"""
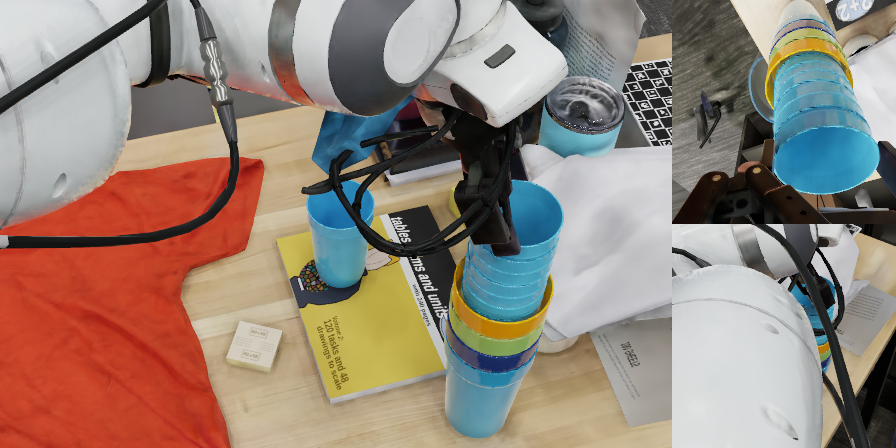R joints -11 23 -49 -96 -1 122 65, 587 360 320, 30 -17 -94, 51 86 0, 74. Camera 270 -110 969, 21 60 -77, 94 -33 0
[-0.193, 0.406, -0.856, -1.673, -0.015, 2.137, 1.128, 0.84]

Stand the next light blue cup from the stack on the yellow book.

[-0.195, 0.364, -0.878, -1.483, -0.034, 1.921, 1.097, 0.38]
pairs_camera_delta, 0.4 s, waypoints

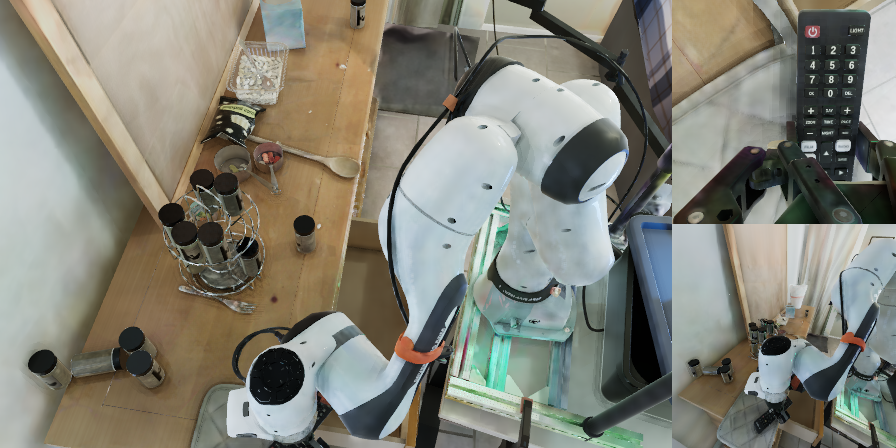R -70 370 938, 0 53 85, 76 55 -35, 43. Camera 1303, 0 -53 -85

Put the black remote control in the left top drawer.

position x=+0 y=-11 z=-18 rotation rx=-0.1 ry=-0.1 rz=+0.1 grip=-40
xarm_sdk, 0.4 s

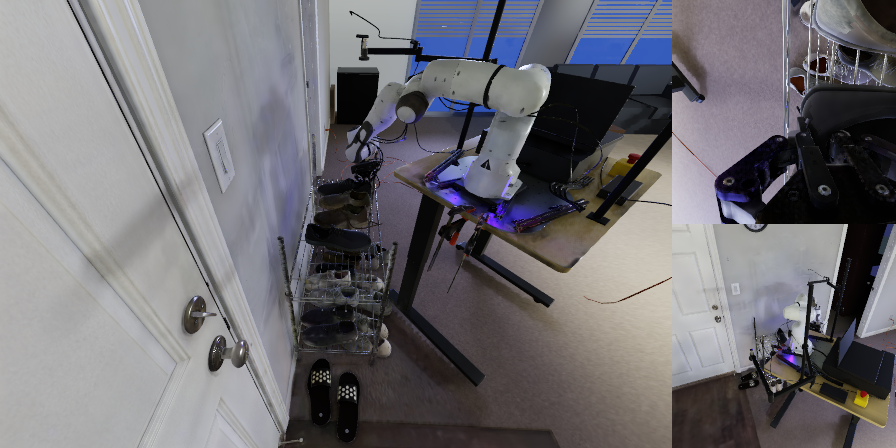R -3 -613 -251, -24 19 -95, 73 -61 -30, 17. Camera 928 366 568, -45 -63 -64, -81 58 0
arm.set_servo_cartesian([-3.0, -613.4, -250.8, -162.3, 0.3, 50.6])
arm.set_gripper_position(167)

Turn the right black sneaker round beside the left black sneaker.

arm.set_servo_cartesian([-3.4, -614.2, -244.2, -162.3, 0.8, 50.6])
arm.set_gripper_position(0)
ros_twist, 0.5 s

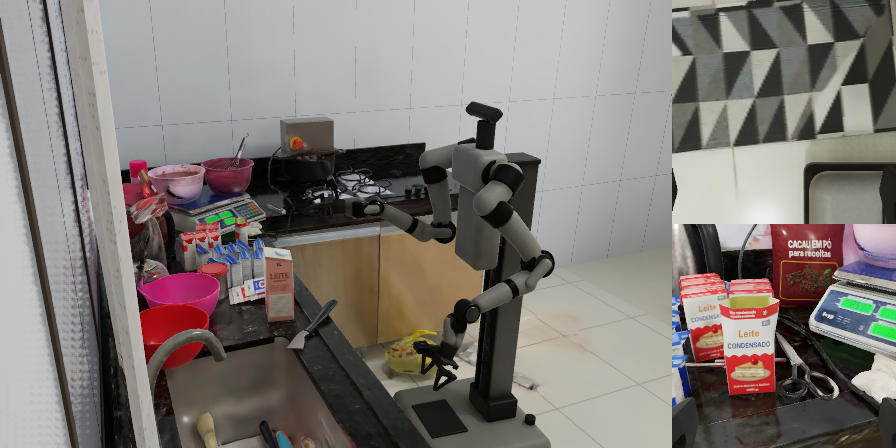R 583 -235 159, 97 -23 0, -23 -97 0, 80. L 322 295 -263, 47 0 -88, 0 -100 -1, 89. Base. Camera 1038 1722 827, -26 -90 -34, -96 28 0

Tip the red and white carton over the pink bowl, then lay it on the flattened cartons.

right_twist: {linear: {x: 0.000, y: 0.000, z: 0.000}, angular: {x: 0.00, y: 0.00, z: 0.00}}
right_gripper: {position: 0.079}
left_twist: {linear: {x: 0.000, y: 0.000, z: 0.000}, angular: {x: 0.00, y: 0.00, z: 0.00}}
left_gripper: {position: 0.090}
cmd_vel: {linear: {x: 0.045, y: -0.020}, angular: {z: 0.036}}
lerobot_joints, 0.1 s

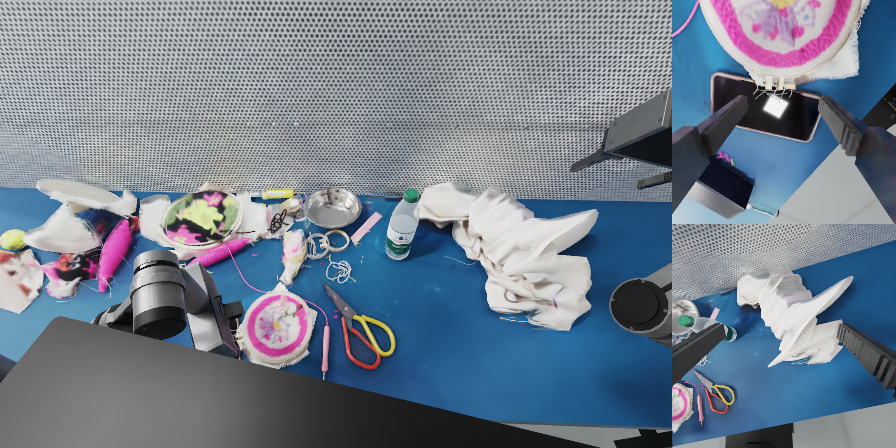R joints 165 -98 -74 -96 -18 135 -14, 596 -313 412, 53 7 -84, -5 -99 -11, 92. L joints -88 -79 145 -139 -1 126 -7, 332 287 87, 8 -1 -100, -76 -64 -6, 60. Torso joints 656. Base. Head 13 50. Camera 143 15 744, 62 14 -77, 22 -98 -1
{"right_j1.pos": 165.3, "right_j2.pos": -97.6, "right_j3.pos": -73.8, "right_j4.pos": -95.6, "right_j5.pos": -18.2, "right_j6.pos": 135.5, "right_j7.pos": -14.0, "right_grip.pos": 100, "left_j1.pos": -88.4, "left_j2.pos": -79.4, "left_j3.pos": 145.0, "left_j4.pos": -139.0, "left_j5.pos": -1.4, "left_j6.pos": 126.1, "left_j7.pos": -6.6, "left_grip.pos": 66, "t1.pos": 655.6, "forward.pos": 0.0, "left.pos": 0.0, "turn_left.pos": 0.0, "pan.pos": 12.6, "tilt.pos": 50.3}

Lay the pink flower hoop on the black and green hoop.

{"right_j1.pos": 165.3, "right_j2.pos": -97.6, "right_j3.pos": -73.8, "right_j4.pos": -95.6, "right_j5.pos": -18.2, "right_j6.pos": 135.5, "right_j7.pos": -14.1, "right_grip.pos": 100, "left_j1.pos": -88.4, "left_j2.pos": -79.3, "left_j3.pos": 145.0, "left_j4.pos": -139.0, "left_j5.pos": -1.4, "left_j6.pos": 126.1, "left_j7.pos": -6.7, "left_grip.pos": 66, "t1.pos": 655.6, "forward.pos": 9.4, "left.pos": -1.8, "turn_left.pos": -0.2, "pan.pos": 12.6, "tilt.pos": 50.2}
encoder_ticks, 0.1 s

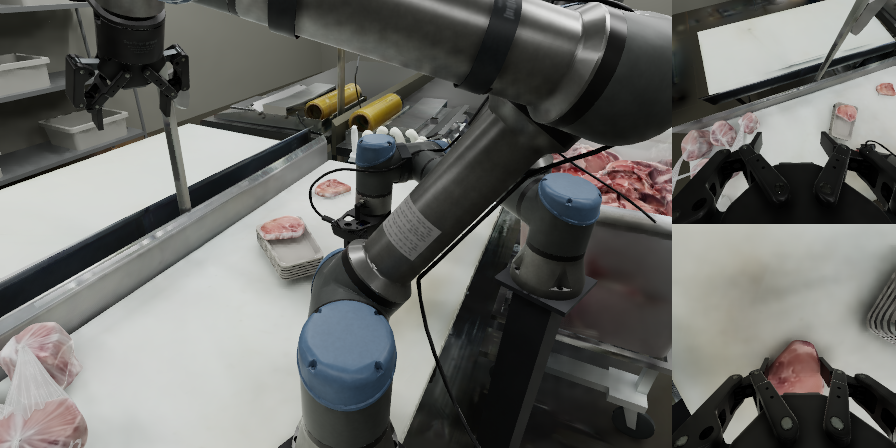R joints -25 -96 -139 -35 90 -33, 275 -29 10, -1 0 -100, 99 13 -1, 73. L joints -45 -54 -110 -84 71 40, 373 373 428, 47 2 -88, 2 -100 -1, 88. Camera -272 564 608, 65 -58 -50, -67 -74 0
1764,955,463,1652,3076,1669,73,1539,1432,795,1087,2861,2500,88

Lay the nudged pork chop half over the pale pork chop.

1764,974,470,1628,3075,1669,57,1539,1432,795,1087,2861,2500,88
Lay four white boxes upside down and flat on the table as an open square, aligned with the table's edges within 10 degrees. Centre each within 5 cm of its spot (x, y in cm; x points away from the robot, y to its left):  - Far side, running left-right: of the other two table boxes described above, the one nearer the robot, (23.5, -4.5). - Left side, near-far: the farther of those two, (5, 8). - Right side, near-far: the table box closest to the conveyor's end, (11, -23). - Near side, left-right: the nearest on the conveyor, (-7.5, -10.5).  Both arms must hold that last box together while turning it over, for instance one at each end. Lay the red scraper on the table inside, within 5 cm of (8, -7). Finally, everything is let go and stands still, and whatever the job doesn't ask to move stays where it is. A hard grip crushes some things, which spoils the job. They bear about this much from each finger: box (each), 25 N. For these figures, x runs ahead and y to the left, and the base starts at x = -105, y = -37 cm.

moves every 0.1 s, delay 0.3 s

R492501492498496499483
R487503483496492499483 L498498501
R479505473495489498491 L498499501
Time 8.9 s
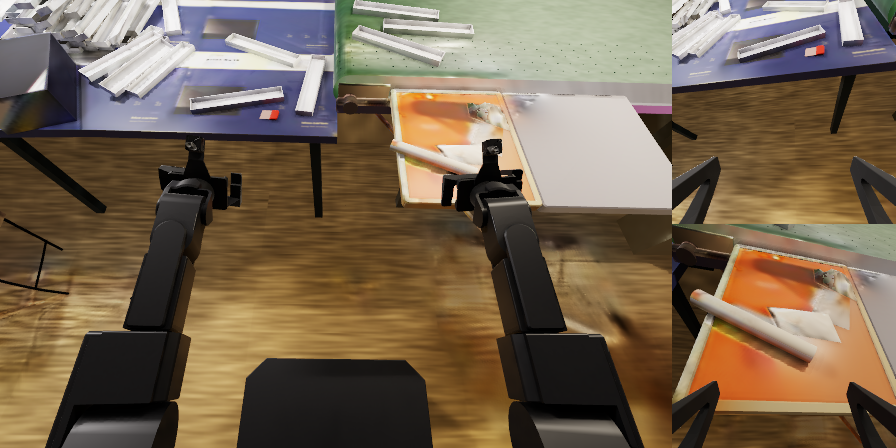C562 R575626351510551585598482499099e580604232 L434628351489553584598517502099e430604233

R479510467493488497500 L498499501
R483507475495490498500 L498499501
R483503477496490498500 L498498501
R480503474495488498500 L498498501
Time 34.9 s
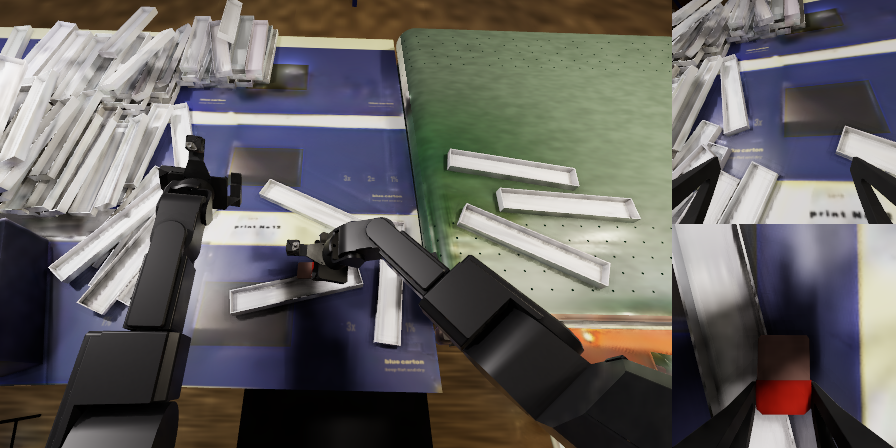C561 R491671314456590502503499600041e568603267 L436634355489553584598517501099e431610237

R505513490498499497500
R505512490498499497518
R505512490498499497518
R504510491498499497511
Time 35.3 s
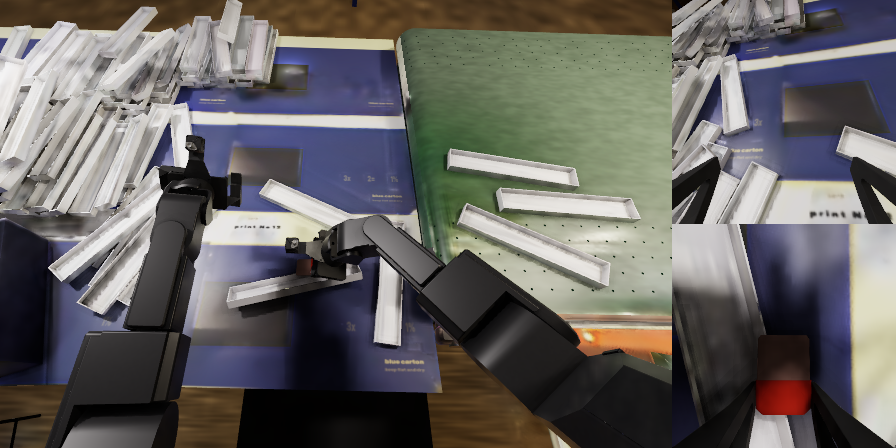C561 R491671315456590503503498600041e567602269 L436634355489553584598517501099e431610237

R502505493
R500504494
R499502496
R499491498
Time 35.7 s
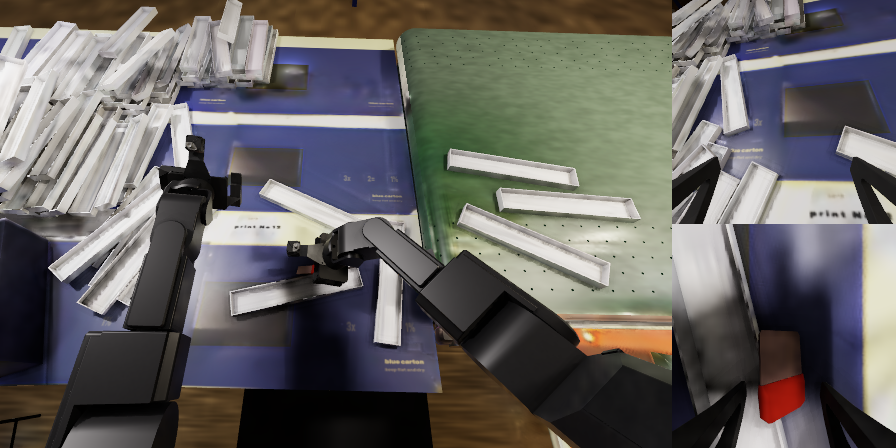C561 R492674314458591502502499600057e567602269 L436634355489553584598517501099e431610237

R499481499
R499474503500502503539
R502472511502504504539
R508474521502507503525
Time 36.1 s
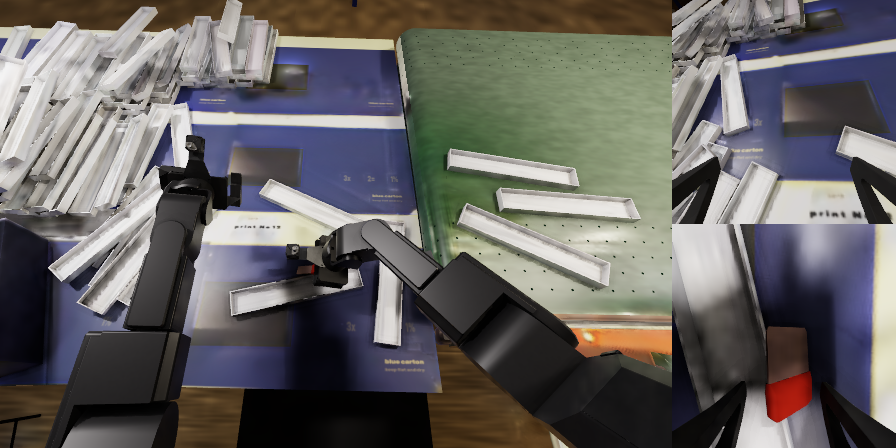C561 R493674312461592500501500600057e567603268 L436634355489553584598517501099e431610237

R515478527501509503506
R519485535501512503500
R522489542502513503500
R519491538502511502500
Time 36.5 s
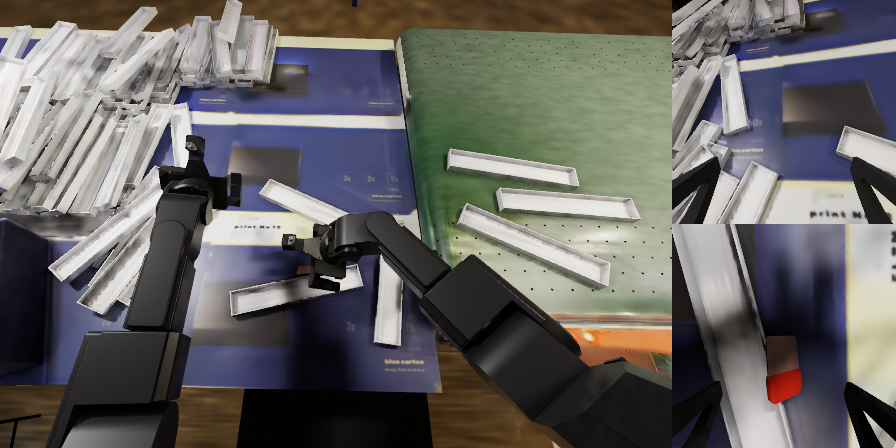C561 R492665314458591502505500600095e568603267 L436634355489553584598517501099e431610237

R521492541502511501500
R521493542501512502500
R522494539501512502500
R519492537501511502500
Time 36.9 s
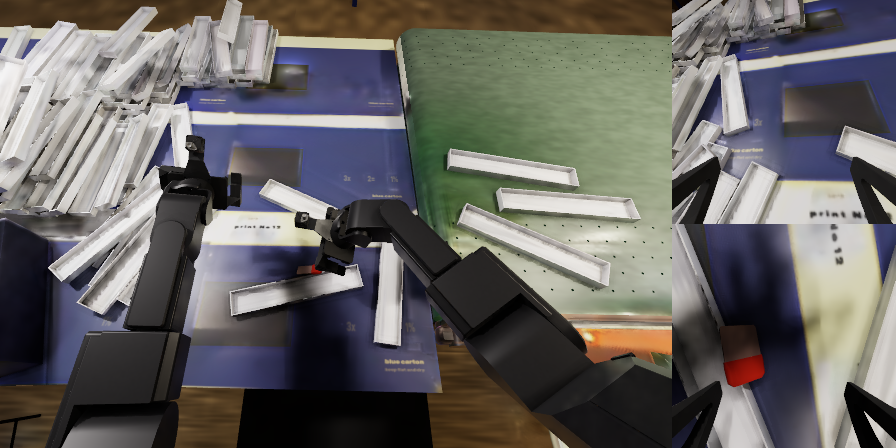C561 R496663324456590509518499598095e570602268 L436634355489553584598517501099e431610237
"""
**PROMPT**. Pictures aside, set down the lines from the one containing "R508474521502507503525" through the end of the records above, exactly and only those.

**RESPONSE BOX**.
R508474521502507503525
Time 36.1 s
C561 R493674312461592500501500600057e567603268 L436634355489553584598517501099e431610237

R515478527501509503506
R519485535501512503500
R522489542502513503500
R519491538502511502500
Time 36.5 s
C561 R492665314458591502505500600095e568603267 L436634355489553584598517501099e431610237

R521492541502511501500
R521493542501512502500
R522494539501512502500
R519492537501511502500
Time 36.9 s
C561 R496663324456590509518499598095e570602268 L436634355489553584598517501099e431610237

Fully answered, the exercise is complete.